Not pointing fingers, just asking questions that I hope will help you put the pieces together in your own head. At the end of the day you know your wife and marriage better than we all do. Best of luck!
@webhopper wrote:Hopefully you find a potential spouse who feels the same way!
Let me ask you this, lets say your wife becomes pregnant and has to miss work for 2 months or more due to the baby... Would you be ok with letting your wife be poor and have no money even though she's producing that baby for the both of you?
I did not mean we could not share money if need be, to a certain extent. In that situation, of course I would be okay with money being used. If my spouse charged up cards spending on unneccesary things, then no I would not spend money. I was just saying for individual expenses, I see no reason why I joint account is needed.
I will admit I am selfish which is why relationships are not for me. If the time ever comes that I do get in one, I would support them if the reason for the support has to do with me. Your situation seems to work and that is great. However, I know of too many instances of accounts being drained after the couple splits up.
I was wondering until a few posts ago whether no one was going to mention the "gentlemen's club." After that, I have no comment on the rest of the situation because it seems to fit together perfectly.

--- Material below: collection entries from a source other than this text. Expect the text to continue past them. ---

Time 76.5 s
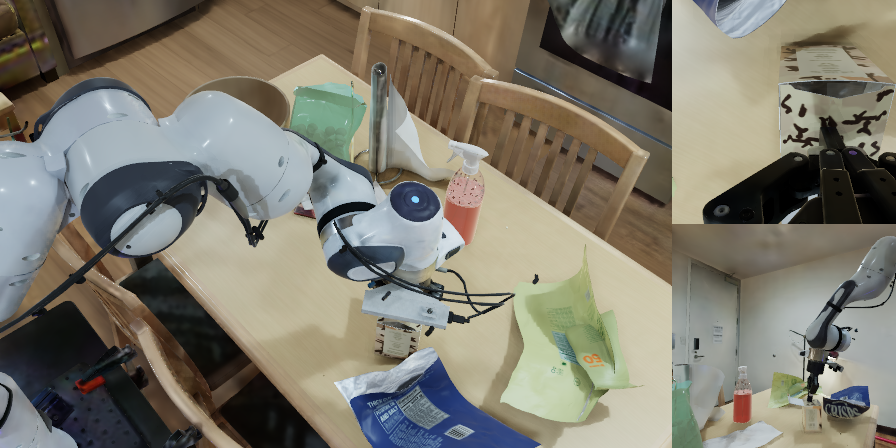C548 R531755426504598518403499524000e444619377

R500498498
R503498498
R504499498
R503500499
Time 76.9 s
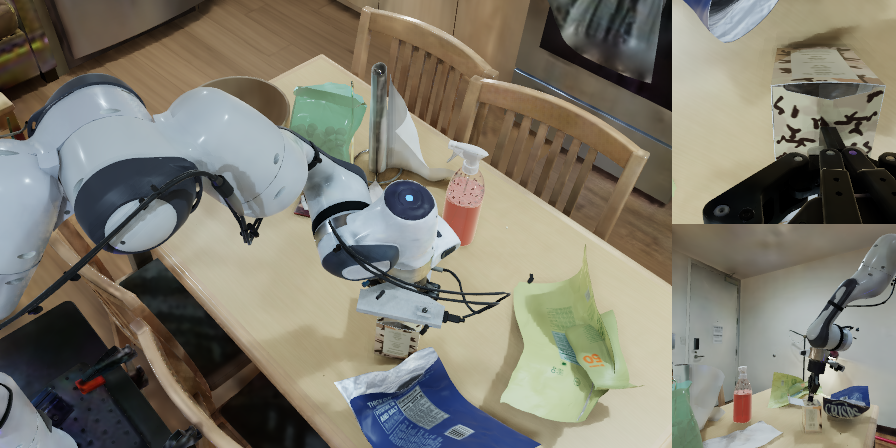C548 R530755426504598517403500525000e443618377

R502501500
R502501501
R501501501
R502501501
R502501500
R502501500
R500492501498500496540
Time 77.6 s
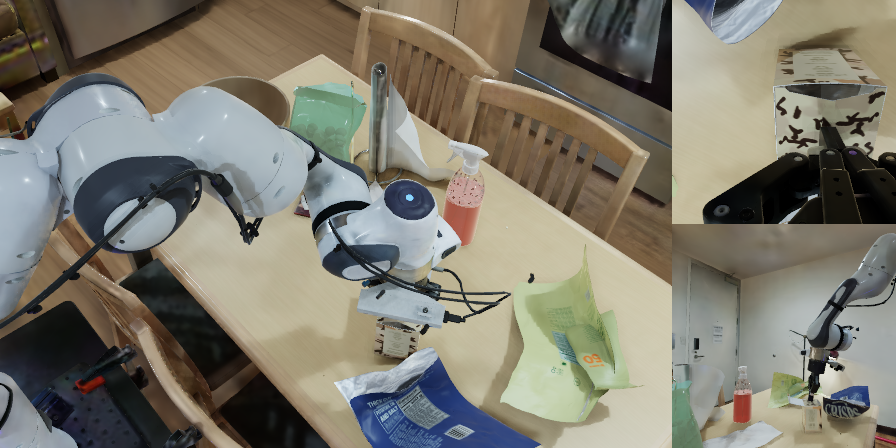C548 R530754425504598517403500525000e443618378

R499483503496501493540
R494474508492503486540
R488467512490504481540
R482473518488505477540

BullsEye10 wrote:Well, I am looking for validation today.
My question is, does anyone out there have a credit card that their spouse does not know about? I am thinking of getting a new card and having the bills sent to my office. I am pretty sure I am going to do it, just wanted to know I was not alone in wanting to maintain some sort of independence.
You want someone to tell you that they are doing exactly the same thing that you are and, its working out GREAT in their marriage = validation, right?

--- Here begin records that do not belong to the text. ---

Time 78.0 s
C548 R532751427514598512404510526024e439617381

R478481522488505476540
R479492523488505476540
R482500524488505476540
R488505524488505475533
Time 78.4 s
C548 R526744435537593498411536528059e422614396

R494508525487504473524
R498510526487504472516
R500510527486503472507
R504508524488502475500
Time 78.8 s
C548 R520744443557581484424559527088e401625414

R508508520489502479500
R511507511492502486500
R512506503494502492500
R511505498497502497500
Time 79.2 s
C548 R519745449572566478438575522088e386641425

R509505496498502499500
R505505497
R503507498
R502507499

You entitled your post: "Hoping I'm not the only bad person out there..."
So far, according to the previous posts, no one is in your exact same situation and, no one has any cards that their spouses don't know about.

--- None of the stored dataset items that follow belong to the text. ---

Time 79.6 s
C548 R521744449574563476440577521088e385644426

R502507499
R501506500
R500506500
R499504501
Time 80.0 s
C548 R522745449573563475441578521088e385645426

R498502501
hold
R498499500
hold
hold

Think it through BullsEye10 before you apply for that secret card, very carefully think it through.
I think its fine that you have a separate credit card... Its really not hiding anything, its more about separate finances... You don't need anyone questioning how much you spent out... Your life styles have not changed and your still taking care of each other. Just my option
I trust my SO completely... and if I found out he was hiding trips to casinos, or strip clubs etc, and THEN found a hidden card with bills not coming home, I would wonder where hes hiding his mistress, and what ELSE he's hiding. But ... back on topic.. we have separate finances. He and I discussed it, he knows my hesitation and respects it. we both know what each other has in the bank,what we owe on our cards ( 0 is easy to remember) but we don't have anything joint.
@ChesterPDexter wrote:I was wondering until a few posts ago whether no one was going to mention the "gentlemen's club." After that, I have no comment on the rest of the situation because it seems to fit together perfectly.
I completely overlooked that part. That might cause some problems if it is found out about. The card though should not matter though,
People do the wrong thing all the time hoping to make whoever they're with happy. Bigger house, newer car, more kids, pets, more spending, etc.... And you know what; 99.9999999% of the time, whoever is doing the asking knows darn well what they're asking is selfish. They're just counting on love, fear of being alone, being whipped, or some other weakness that can be leveraged against common sense to get the yes.
I mean really, does anyone think OP only had to listen to DW prattle on about combining finances once before finally giving in?
IMO, OP should honestly say. "The whole combining finances thing doesnt work for me anymore. If you don't like it, tough crap". I disagree with doing the passive-aggressive hiding accounts thing.